Many investors with income of $750,000 or more are less likely to have retirement plans than those at lower income levels, according to a report released Wednesday by Spectrem Group.
Fifteen percent of the highest income investors said they had no plans to retire, while 31% put their potential retirement age at “more than 70.”
Investors at lower income levels said they wanted to retire within 10 years, but were uncertain whether their current income and savings levels would enable them to do so.
The Spectrem study, conducted around the beginning of this year, comprised some 3,500 respondents across five income segments, ranging from less than $100,000 to $750,000 or more.
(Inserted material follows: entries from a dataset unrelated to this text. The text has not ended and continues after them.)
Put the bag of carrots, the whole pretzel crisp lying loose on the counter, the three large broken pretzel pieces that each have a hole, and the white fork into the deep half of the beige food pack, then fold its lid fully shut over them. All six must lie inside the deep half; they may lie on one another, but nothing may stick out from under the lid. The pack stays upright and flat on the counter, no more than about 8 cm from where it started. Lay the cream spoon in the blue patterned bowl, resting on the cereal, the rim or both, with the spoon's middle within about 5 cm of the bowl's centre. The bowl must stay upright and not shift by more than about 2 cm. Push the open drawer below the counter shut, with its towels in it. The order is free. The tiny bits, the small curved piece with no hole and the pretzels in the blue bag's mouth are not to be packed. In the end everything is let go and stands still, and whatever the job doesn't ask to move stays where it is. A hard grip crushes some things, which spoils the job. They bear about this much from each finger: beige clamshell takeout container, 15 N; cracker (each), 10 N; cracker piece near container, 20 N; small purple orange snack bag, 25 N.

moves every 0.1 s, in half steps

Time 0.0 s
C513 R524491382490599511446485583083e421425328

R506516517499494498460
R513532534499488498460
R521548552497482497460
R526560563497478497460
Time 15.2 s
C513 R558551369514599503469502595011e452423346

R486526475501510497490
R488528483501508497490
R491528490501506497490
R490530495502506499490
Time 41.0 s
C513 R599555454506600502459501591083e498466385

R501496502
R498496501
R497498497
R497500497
The chief personal financial concern of 65% investors across all income levels was maintaining their current financial position, according to the study. The number rose to 71% for those at the lowest income level, and was 52% for those at the highest end.
On the national level, the main concerns of investors were prolonged economic downturn, the political environment, government gridlock, the federal deficit and the national debt.
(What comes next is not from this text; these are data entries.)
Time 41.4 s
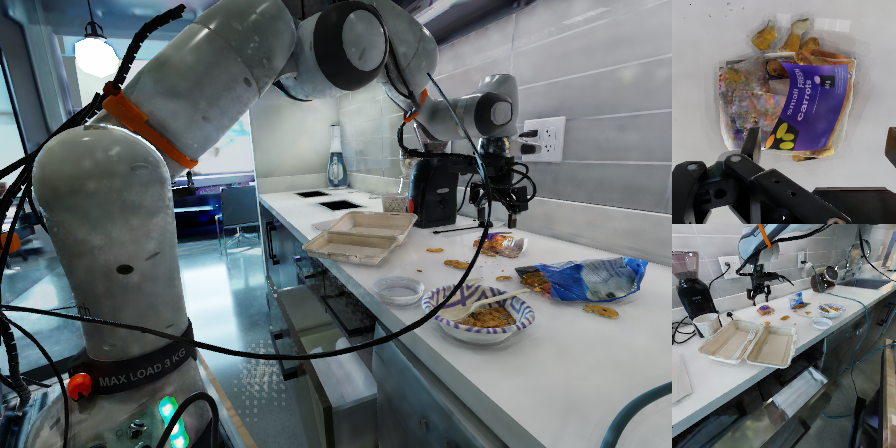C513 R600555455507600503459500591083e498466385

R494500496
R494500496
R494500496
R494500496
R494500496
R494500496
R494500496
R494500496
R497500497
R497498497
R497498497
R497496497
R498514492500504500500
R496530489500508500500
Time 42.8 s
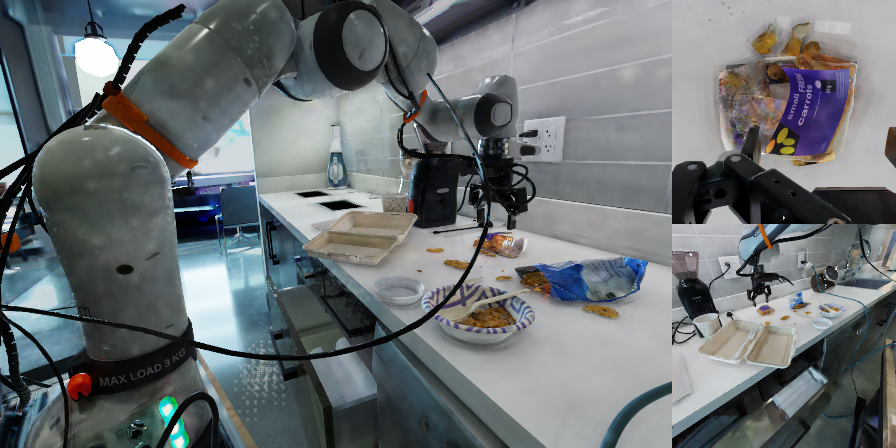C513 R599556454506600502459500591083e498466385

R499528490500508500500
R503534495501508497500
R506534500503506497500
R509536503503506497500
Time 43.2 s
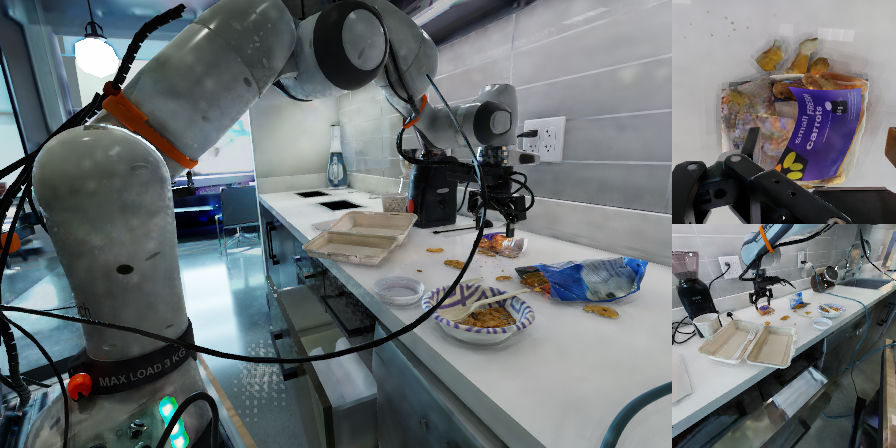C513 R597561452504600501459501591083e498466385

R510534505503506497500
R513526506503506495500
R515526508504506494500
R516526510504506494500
Most respondents believed they had reached their current income level through hard work. They also credited their education and frugality.
Investors’ portfolios were similar regardless of income except for those at the $750,000-plus level, who were likelier to own a business and have more cash available.
The study found that tolerance for risk and the level of knowledge about investments increased as income rose. Those with lower incomes felt less knowledgeable about investments, and therefore many sought a guaranteed rate of return.
Social responsibility, though growing as an investment concern, was not a predominant factor in choosing investments.
Households with the lowest and highest incomes were the most likely to consider themselves to be self-directed. Low-income investors tended to avoid advisors out of concern about fees or feeling their assets did not warrant use of an advisor.
High-income investors might not engage advisors because of confidence in their own investment acumen.
The study found that investors with the highest income were least likely to complain about their advisor's lack of responsiveness.